- Hummus passa a fazer parte da cesta de inflação do Reino Unido, medida pelo Office for National Statistics, refletindo sua entrada no consumo cotidiano.
- Os britânicos gastam hoje em torno de £170 milhões por ano em hummus; o alimento chegou aos supermercados no final dos anos oitenta, e Waitrose foi o primeiro a vender no país, em 1987.
- Ramona Hazan, criadora da marca, diz que a dieta britânica é global e que o hummus se tornou mainstream, servindo como substituto de maionese e ingrediente em sanduíches.
- A inclusão do hummus e da cerveja sem álcool na cesta de inflação deste ano indica mudanças nos hábitos de consumo e na composição do custo de vida.
- Varejistas, como o Tesco, já oferecem várias opções de hummus, ressaltando a popularidade do ingrediente e o amadurecimento da culinária do Oriente Médio no Reino Unido.
Hummus passa a integrar o conjunto de alimentos usado para medir o custo de vida no Reino Unido, confirmado pela inclusão no cesto oficial de inflação. A notícia marca a consolidação do dip de grão-de-bico como item de consumo comum nas casas britânicas.
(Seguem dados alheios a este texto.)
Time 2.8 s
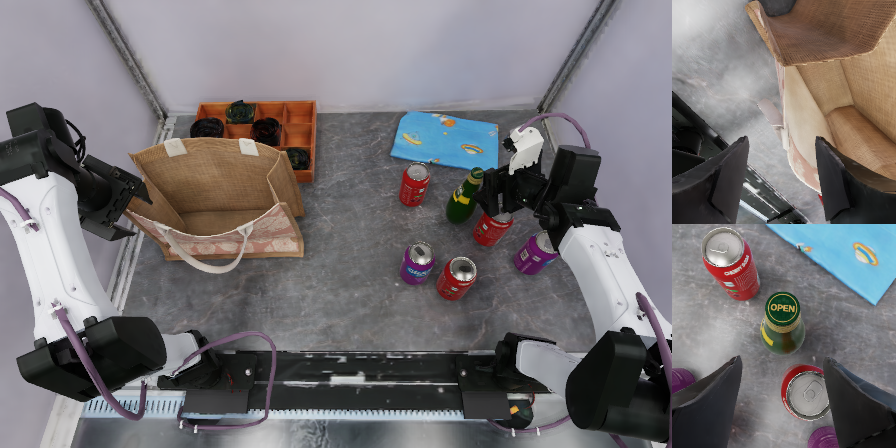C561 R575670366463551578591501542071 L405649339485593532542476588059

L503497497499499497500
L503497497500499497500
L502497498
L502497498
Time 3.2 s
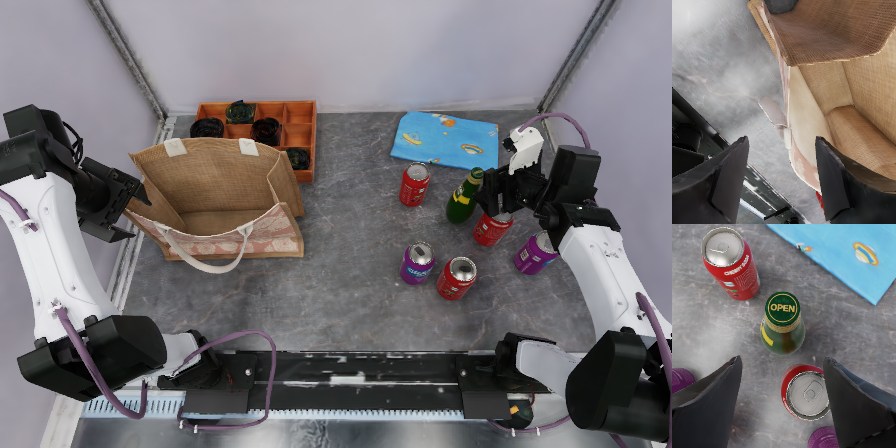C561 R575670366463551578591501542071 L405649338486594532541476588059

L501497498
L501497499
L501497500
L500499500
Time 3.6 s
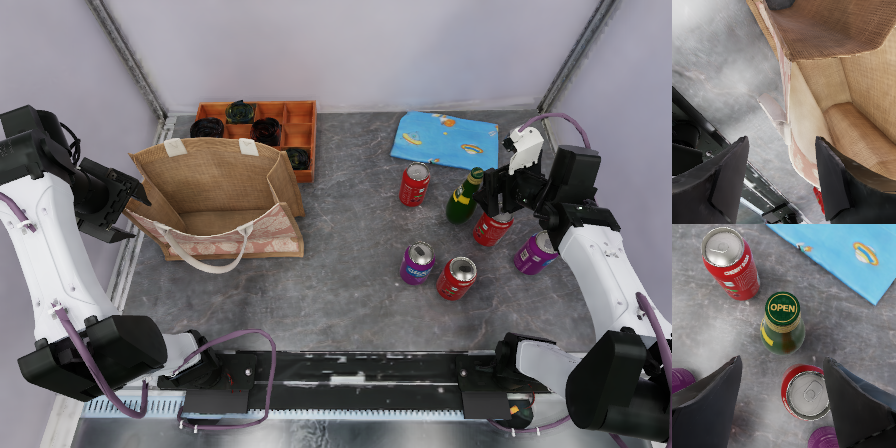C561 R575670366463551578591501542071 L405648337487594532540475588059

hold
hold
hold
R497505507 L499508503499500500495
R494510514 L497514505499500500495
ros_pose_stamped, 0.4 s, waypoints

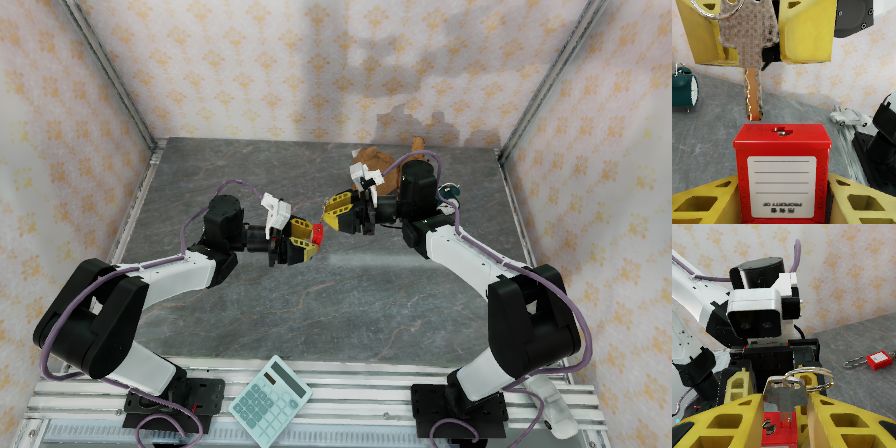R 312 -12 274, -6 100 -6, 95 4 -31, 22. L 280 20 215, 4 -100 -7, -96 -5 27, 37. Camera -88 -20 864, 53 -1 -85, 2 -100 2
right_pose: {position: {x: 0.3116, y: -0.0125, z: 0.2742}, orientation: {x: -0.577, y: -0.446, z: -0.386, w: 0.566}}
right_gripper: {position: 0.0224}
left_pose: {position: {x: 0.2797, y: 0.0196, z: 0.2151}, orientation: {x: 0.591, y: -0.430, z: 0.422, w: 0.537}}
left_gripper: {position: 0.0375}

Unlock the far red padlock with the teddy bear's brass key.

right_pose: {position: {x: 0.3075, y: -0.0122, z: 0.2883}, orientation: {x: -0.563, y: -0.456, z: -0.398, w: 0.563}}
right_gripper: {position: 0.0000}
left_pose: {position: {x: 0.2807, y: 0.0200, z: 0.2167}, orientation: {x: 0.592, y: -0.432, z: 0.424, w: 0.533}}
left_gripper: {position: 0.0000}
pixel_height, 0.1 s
A adoção acontece num momento em que o prato passou de novidade a item de marca doméstica. O gasto com hummus no país já alcança bilhões de libras anuais, refletindo a expansão de hábitos alimentares globais.
Ramona Hazan, empresária por trás da marca de hummus que leva seu nome, comenta que a dieta britânica está se tornando mais global. A empresa é atualmente avaliada em dezenas de milhões de libras e produz grande volume semanal.
Entrada de hummus no cesto de inflação
A inclusão do hummus no índice de preços foi destacada pela ONS, que atualiza o cesto anualmente para acompanhar hábitos de consumo. Além do dip, a edição deste ano traz cerveja sem álcool entre os itens monitorados.
O histórico de consumo mostra que o hummus chegou às prateleiras britânicas no fim da década de 1980, com a rede Waitrose sendo primeira a oferecer o produto. Hoje ele aparece em várias faixas de preço e embalagens.
Mercados como Tesco ampliaram a variedade para além do convencional, incluindo versões com beterraba, pimenta e opções com baixo teor de gordura. A oferta varia desde potinhos pequenos até potes de 500 g.
O fenômeno é visto como reflexo da popularização da culinária do Oriente Médio no Reino Unido. Chefs e publicações ajudam a manter o hummus presente em refeições diárias, além de lanches.
A pesquisadora Mintel aponta que o hummus já é parte da rotina de consumo, similar a pães e leite. A percepção é de que não se trata apenas de uma opção de dip, mas de alimento versátil.
Pontos históricos ajudam a entender a adesão: a prática de usar hummus em sanduíches e massas intensificou o papel do grão-de-bico na alimentação. A evolução é associada a mudanças no varejo e na cultura de consumo.